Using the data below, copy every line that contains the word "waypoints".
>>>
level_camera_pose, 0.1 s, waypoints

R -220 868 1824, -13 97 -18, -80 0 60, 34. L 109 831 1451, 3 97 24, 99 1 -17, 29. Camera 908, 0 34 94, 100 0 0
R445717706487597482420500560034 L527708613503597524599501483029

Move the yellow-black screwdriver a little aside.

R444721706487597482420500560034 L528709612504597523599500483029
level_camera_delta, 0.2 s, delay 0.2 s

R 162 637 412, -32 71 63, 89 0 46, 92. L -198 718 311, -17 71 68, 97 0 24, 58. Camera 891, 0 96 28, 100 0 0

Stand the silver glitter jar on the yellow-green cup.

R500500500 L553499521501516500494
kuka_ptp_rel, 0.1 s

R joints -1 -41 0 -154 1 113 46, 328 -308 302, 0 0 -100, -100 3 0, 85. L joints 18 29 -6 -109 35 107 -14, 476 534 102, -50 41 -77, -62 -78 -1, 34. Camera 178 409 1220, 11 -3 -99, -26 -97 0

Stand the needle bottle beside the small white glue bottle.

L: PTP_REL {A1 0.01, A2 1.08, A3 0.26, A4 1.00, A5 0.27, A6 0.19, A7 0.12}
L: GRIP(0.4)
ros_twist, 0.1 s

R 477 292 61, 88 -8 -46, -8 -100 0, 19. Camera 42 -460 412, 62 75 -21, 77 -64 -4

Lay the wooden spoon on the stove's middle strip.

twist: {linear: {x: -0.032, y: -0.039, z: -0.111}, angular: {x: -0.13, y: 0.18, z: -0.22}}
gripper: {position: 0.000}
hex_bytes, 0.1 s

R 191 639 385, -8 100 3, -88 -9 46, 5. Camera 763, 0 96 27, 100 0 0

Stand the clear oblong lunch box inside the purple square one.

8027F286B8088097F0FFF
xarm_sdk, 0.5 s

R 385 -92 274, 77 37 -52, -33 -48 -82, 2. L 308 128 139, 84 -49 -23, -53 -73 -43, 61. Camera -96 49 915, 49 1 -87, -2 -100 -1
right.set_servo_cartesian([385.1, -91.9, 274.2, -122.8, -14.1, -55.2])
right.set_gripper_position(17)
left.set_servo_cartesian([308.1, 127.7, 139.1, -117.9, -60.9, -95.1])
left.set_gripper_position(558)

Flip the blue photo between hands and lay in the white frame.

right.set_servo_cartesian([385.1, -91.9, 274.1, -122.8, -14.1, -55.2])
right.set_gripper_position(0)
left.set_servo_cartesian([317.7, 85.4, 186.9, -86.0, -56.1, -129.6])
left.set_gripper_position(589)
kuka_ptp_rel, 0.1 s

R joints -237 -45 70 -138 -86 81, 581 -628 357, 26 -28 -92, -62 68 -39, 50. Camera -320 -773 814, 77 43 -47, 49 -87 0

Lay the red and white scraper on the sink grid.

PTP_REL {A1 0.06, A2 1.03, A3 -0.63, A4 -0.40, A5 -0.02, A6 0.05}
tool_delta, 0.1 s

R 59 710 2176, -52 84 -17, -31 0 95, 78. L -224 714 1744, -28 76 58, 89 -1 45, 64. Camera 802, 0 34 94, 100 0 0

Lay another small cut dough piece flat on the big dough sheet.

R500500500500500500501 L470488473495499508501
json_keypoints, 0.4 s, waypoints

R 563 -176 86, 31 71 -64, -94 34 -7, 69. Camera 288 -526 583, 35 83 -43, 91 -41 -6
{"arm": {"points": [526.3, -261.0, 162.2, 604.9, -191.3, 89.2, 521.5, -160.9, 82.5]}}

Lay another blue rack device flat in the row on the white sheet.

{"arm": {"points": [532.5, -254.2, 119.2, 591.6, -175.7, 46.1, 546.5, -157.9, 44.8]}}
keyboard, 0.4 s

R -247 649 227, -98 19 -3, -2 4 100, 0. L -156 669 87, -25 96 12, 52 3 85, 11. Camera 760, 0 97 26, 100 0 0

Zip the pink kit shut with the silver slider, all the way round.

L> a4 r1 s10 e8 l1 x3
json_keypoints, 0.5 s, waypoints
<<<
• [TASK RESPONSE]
level_camera_pose, 0.1 s, waypoints
json_keypoints, 0.4 s, waypoints
json_keypoints, 0.5 s, waypoints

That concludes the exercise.